Aha. I see. Your original wording made it sound like "I take histories and physicals and solicit answers by myself." Hence my confusion. That does sound like a more worthwhile "clinical experience" than volunteering to push patients around all day.
Ok yeah, we don't pick out exceptions to the rule. In general, most schools will look at shadowing as clinical experience. And if you allow yourself to be just a fly on the wall while you're shadowing, then that's your fault and you need to find a better situation. Interacting with patients at a doc's office or a clinic is pretty easy and doesn't require H/P taking or vitals to be "experience"; being in the OR watching pediatric neurosurgery (like me) is pretty damn good experience too. Find the right shadowing experience and you'll be fine. I'd rather do that then be the welcome desk volunteer at a hospital or stuck putting together charts as an ER volunteer...what's better experience? If shadowing is all you got, it's fine. If you can do more, great. Have a good day![]()
Wow. I didn't realize that being a medical student was a prerequisite for applying to medical school.
In the litigious environment that we live in these days, who is going to let a volunteer take vitals and help with procedures? Sheesh. Why isn't shadowing good enough? You don't know enough yet not to screw something up.

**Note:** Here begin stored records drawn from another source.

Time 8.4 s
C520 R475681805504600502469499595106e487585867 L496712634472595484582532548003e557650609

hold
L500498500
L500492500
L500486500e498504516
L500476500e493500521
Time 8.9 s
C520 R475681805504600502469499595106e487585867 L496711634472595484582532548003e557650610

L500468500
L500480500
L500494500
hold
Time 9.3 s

Does anybody have a good site/resource that outlines what a successful physician scribe program looks like? I know the E-R director and the business director of our small (rural) county hospital and want to pursuade them to start a program up for our university town pre-med students.
Yes. Clarification: the physician asks the questions for the history, gives me the physical exam, and I write it down. For ROS questions I generally do them on my own. By medical care, I mean putting an IV in, procedures obviously, giving meds, etc. Strictly speaking, my job is "clerical". It's a great experience though, you get to see the medical decision making and a lot of cool cases.

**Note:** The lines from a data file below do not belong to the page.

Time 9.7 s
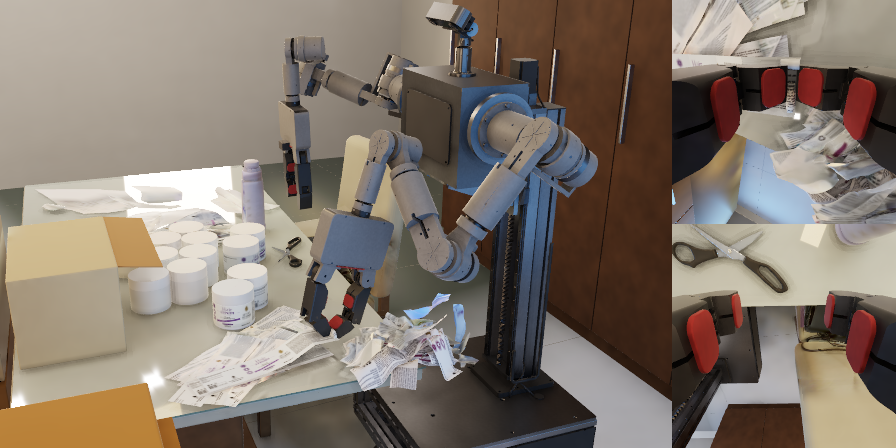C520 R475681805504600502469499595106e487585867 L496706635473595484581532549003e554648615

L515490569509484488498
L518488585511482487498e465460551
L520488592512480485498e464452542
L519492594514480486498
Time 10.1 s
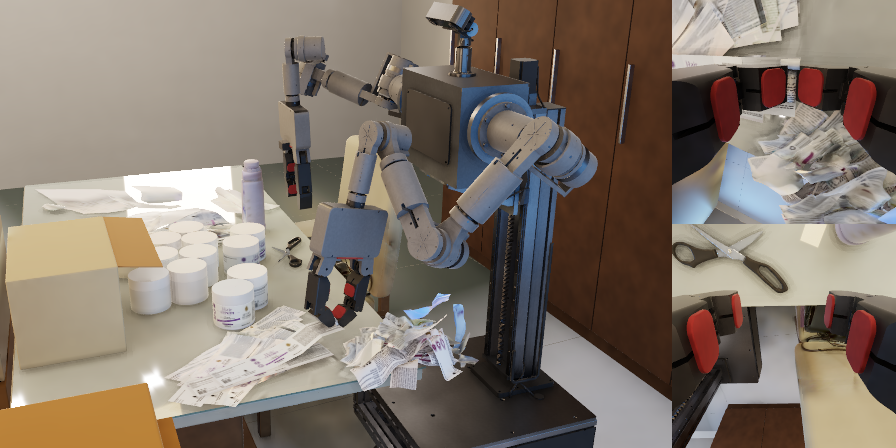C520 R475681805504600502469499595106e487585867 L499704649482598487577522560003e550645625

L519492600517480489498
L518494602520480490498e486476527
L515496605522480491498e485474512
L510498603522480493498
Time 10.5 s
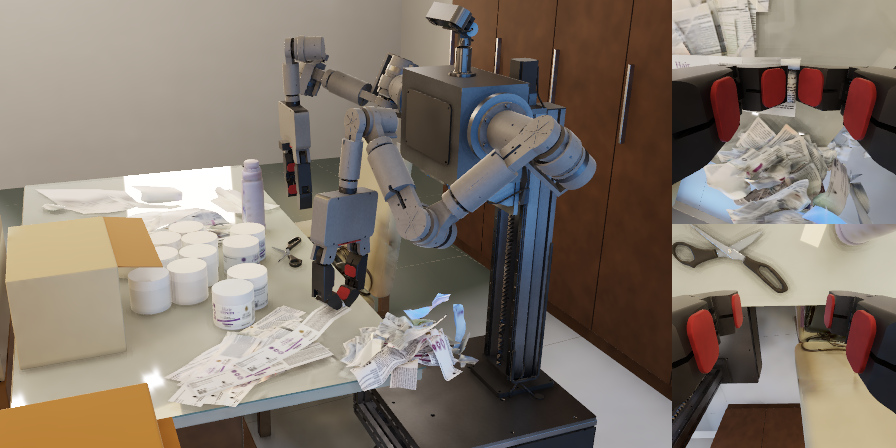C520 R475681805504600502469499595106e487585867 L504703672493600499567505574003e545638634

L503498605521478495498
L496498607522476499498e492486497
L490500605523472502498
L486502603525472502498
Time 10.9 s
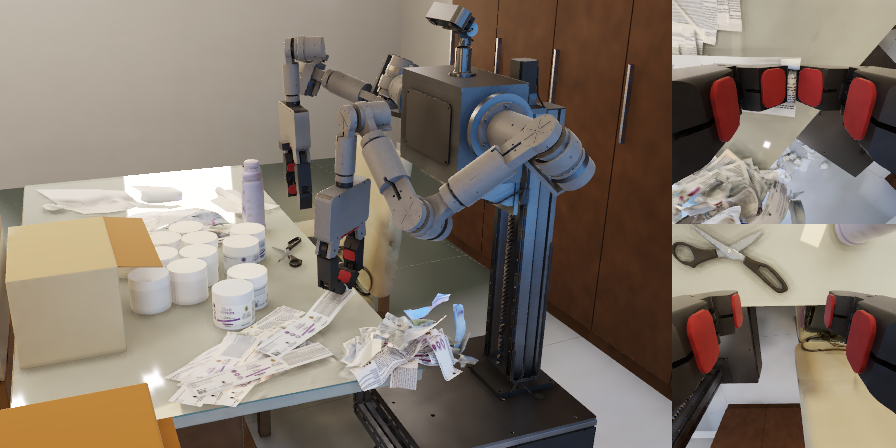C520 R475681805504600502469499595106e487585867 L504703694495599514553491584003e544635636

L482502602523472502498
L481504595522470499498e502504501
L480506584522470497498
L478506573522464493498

I know shadowing isnt really considered "clinical experience", but is medical scribing considered clinical experience? And if so, is it considered great clinical experience?
Thanks!
Huh? As a great SDN poster (thanks LizzyM) once wrote: If you're close enough to smell patients, it's clinical experience. Being an ER scribe is clinical experience...probably better than shadowing, but shadowing is definitely clinical experience.

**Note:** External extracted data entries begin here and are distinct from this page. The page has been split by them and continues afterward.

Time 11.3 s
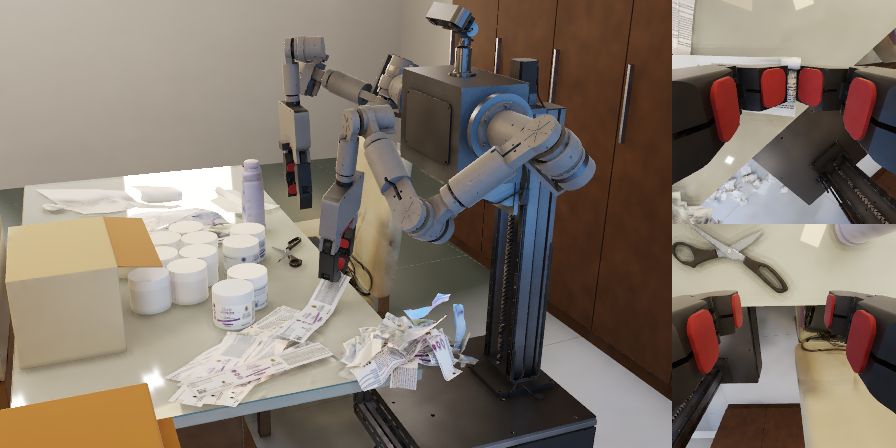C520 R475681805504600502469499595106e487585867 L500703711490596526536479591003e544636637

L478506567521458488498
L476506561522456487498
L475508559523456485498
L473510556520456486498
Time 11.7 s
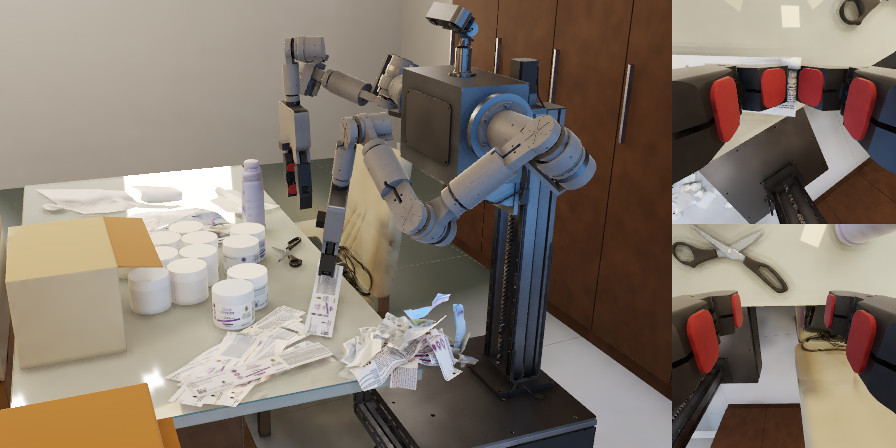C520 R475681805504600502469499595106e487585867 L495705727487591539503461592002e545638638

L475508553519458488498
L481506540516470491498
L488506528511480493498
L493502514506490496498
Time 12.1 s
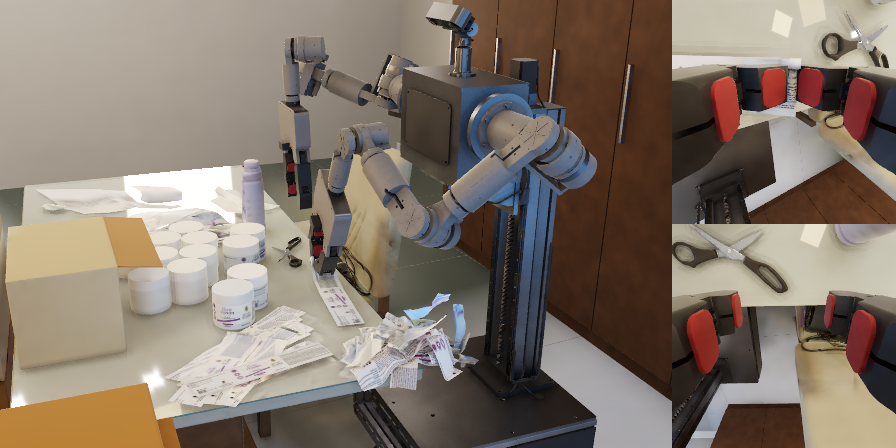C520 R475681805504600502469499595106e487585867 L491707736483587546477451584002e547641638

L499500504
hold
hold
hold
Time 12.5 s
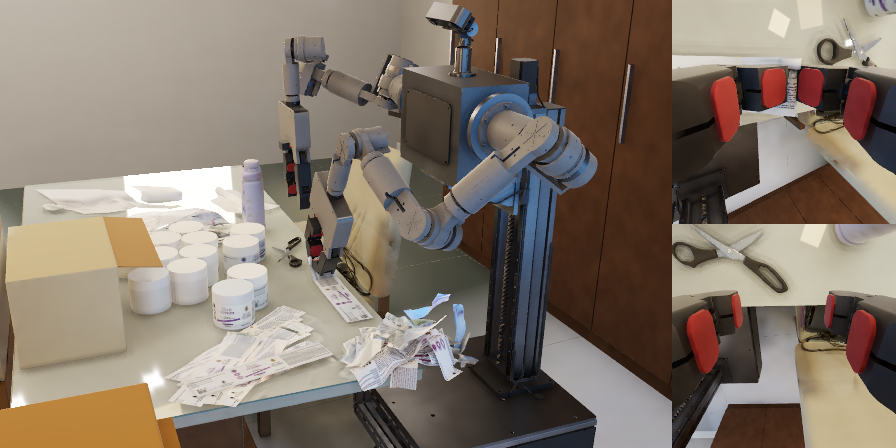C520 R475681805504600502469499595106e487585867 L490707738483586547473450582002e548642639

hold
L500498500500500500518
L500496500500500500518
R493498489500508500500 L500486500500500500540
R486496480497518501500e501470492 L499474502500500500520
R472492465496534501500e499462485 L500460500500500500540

This post is from 3 years ago.In my journy as a Pre-Med, I have always visualized clinical experiences to be exactly what they sound like...experiences in the clinical setting. I don't know if anyone else would agree but as a first gen college student, my clinical experiences have gotten increasingly more involved over the years.
When I first started out, my time volunteering in hospitals was exposing me to the clinical setting - maybe not throwing me right into the fire..but for me, it was a great clinical experience at the time. That experience gave me confidence to interact with patients. I needed that experience to build on. I would consider my time shadowing physicians as another piece of clinical exposure THAT I NEEDED. As a result of these clinical experiences, I became comfortable forming relationships with physicians (which was hard and intimidating for me in my early years). I have now evolved my clinical experience aspect of my application into Scribing in the ED. I work closely with many providers and am learning things that some 2nd and 3rd year medical students are learning and practicing.
I really believe that your experiences cannot be placed into singular categories. As long as you can make personal connections with your experiences and go beyond just making a list to fit specific categories, you'll be okay. Don't overthink things.